Difference between Excise Duty and Custom Duty
• While excise duty is levied on goods produced or manufactured within the country,
custom duty applies to the goods that are sold in India but were produced in a different
country. Excise duty is to be paid by the manufacturer of the goods and not by the
consumer. Custom duty is to be paid by the importer of the goods.
• A number of provisions are common for excise duty and custom duty with the major
difference being the place of production of the goods.
• Non-payment of your excise duty on time can lead to huge financial repercussions.
According to the laws related to excise duty, the amount of penalty can be anywhere
between 25 to 50 percent of the amount of tax evaded. Usually, the excise duty itself is a
big amount and when the penalty is calculated as a percentage of it, it can be of
substantial value.
Procedure for Central Excise Clearance Under Export
• Central Excise Clearance procedures Under Claim of Rebate (Without Examination)-Under this method,
exporter pays excise duty and clears the goods on his own, without examination by the Central Excise Officer.
• Application to Excise Authorities: The exporters are allowed to remove the goods for export, on their own,
without getting the goods examined by the Central Excise officers. The application form – ARE-1 in such cases
would be prepared in sixtuplicate, giving all particulars and declarations, after removal of goods.
• Examination by the Central Excise:The jurisdiction Superintendent of Central Excise shall examine the
information contained in ARE-1 and verify the facts of payment of duty and other certificates/ declarations
made by the exporter
• Examination by Customs Authorities:In this case, the customs authorities would invariably examine the goods,
as excise authorities have not examined goods. The rest of the procedure is the same detailed in the earlier
procedure for Central Excise clearance under Claim of Rebate (WITH EXAMINATION).

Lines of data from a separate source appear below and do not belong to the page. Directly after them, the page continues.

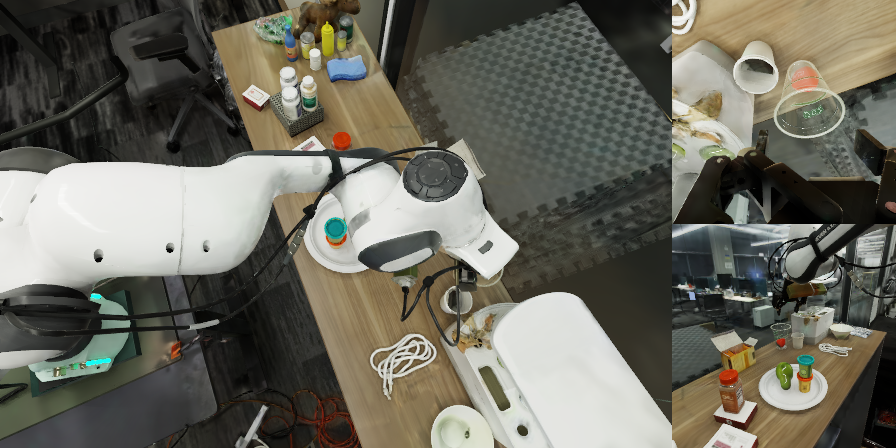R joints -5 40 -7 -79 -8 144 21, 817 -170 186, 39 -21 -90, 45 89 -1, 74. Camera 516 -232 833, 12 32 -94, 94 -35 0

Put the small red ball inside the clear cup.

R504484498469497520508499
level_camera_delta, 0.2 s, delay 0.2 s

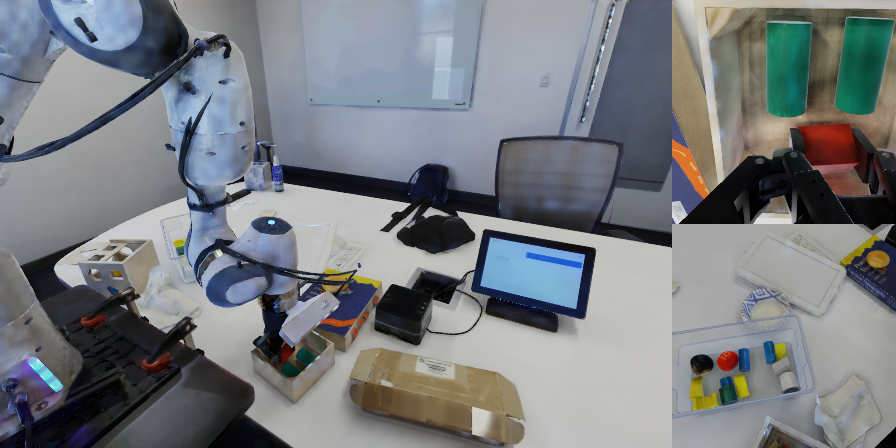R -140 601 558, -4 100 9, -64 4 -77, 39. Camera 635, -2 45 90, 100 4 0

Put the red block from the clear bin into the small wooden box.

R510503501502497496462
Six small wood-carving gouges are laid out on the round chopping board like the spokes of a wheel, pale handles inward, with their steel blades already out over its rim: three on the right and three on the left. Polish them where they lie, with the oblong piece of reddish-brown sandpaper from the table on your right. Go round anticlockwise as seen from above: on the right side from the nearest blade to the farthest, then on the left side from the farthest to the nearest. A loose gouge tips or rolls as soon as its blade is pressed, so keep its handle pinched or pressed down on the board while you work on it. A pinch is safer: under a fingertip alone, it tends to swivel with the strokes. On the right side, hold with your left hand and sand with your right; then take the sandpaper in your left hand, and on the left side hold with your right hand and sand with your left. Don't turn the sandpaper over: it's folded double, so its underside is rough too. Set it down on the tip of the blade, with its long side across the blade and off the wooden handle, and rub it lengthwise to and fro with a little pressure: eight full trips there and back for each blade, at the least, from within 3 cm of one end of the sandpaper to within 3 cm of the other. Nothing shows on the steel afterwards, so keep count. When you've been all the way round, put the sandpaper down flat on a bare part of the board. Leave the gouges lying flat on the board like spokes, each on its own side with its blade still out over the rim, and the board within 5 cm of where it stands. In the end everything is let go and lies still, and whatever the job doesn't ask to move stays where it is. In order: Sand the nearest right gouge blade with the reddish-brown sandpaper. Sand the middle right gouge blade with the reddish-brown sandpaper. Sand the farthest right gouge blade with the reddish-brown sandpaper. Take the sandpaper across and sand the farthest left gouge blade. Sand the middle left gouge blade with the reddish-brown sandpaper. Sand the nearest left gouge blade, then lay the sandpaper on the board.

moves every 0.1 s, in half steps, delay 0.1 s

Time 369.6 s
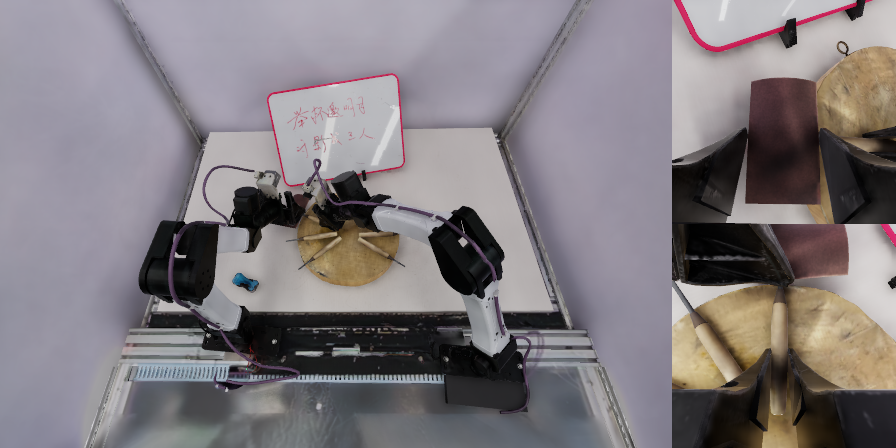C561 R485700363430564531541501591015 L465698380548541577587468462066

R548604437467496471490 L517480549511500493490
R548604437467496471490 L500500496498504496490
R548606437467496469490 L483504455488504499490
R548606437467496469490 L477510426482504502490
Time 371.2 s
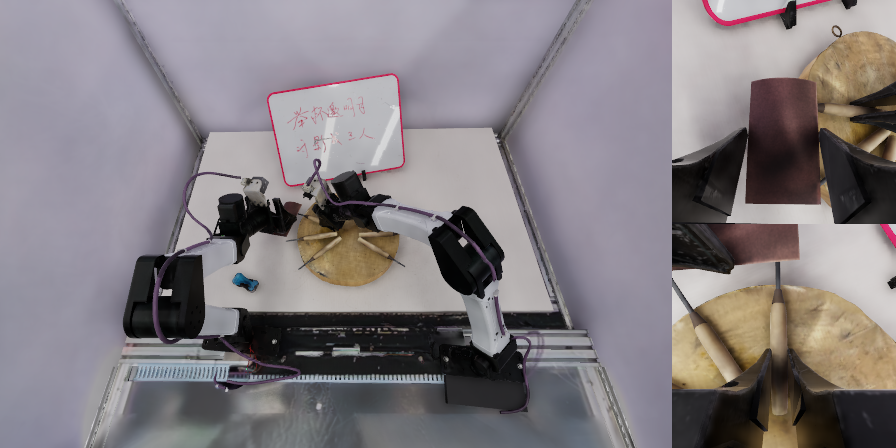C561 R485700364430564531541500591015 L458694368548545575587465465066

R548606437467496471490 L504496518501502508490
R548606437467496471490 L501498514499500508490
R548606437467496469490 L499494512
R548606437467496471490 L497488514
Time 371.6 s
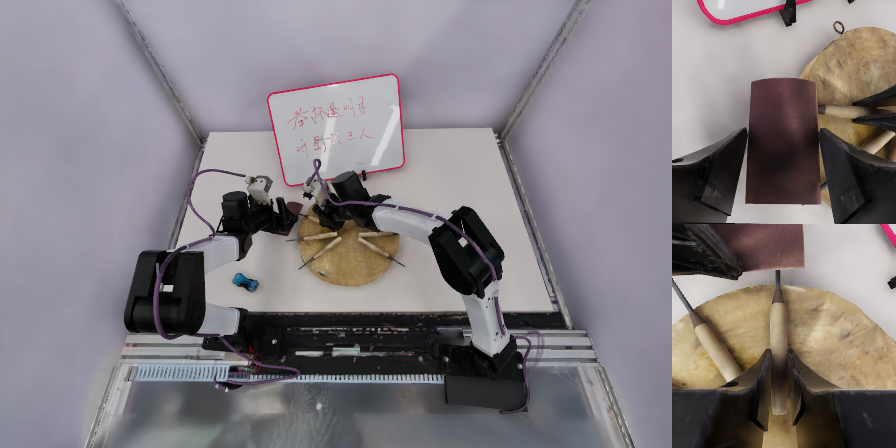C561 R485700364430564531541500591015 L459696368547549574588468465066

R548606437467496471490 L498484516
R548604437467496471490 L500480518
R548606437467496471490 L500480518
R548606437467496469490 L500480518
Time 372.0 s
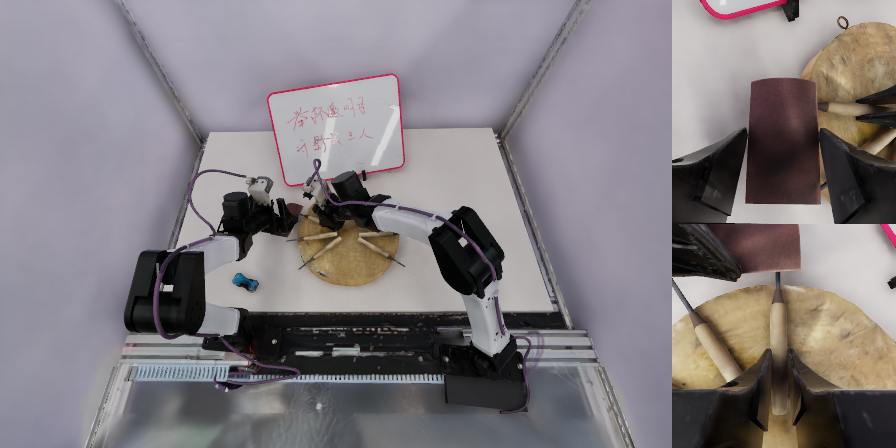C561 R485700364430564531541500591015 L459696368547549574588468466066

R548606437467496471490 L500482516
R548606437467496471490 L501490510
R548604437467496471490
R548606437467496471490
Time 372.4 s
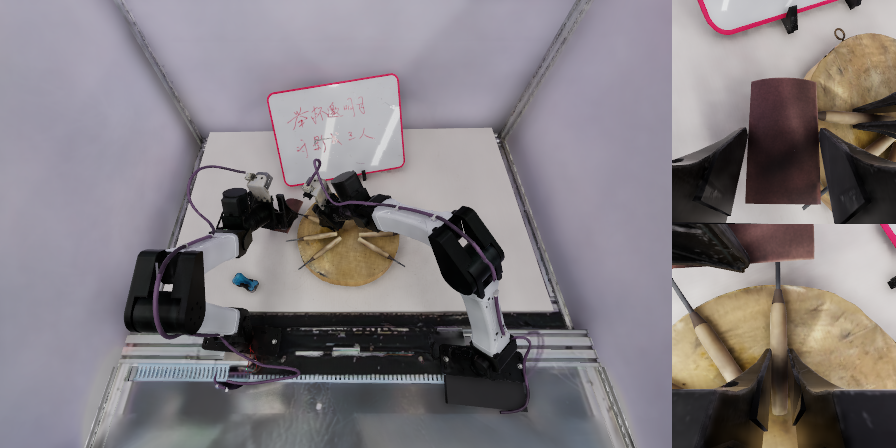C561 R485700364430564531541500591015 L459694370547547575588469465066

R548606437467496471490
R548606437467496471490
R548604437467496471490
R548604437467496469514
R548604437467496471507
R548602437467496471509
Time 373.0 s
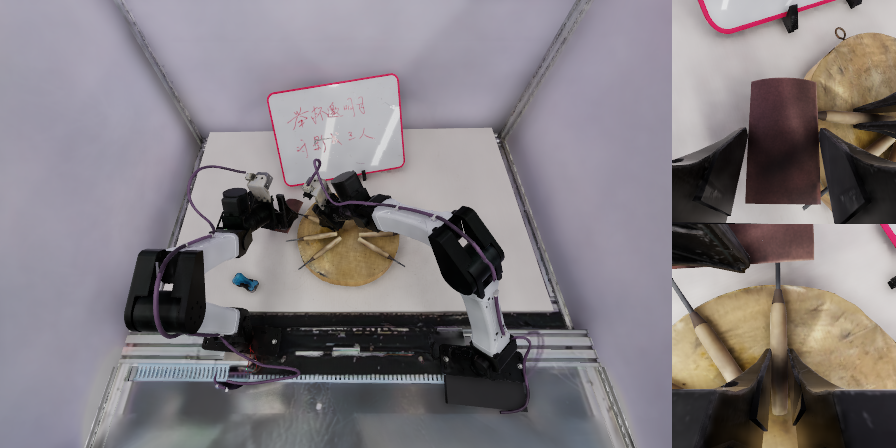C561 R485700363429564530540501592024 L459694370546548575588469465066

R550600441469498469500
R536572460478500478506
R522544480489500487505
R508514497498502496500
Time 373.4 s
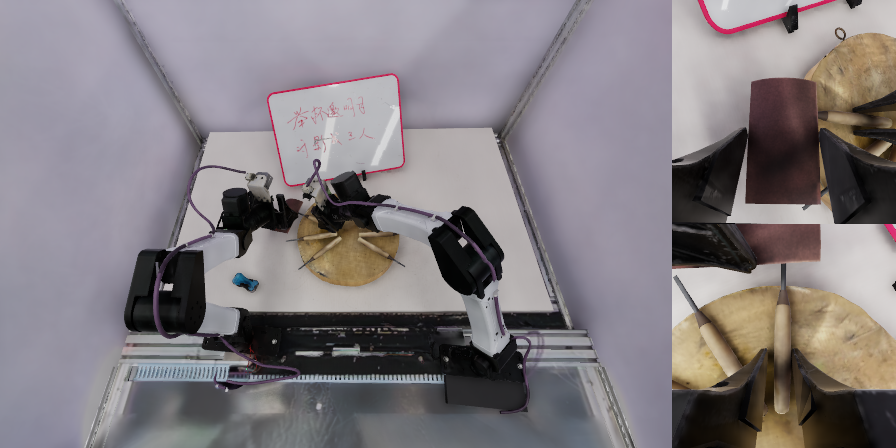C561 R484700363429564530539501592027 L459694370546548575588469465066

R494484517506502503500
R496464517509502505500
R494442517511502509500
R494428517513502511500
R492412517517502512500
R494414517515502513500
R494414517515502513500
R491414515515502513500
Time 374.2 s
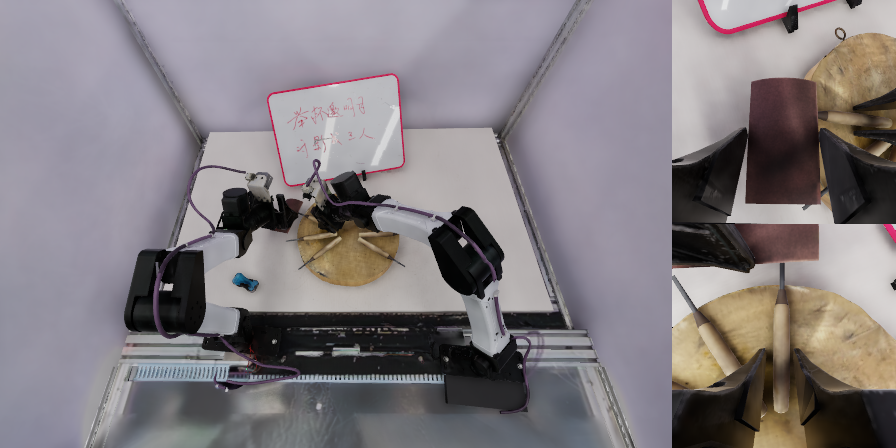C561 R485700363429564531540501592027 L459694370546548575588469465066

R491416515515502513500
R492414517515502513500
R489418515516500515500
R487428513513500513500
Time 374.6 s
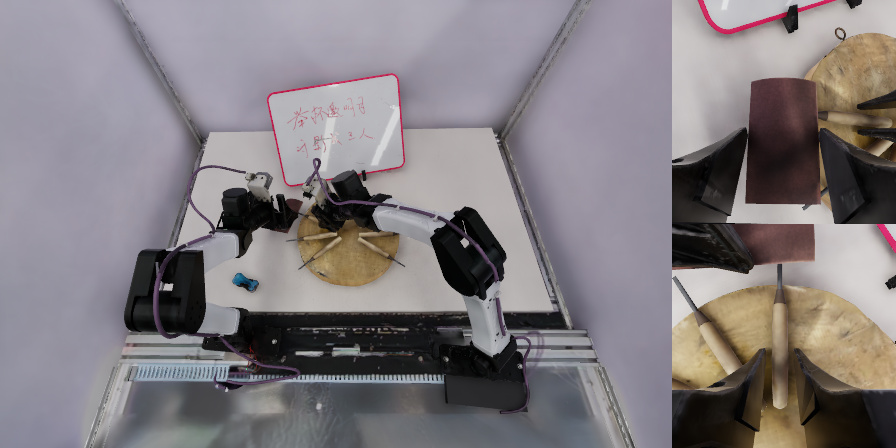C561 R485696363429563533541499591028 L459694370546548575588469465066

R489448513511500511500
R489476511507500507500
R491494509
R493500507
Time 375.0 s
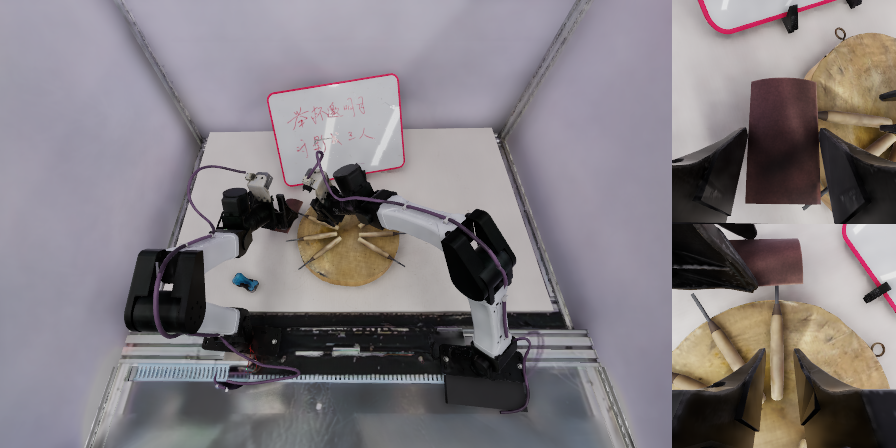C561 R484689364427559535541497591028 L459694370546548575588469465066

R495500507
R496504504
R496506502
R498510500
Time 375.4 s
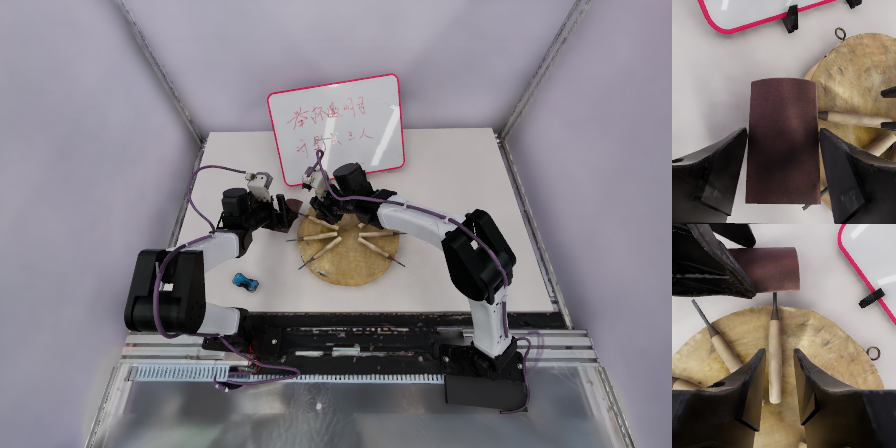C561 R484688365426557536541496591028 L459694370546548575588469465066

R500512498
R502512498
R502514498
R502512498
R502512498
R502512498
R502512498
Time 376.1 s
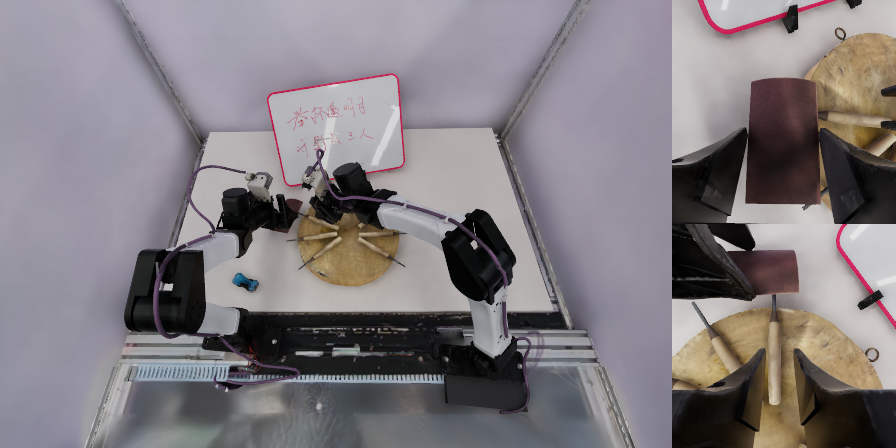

2. Procedure for Excise Clearance under Bond / Letter Undertaking-Under this rule, there is no
PLA(personal Ledger Account) as no duty is paid. Instead of payment of duty, the manufacturer exporter
executes bond/letter of undertaking to the amount equivalent to the excise duty. Such a bond is to be
supported by the bank guarantee to protect financial interests of excise department.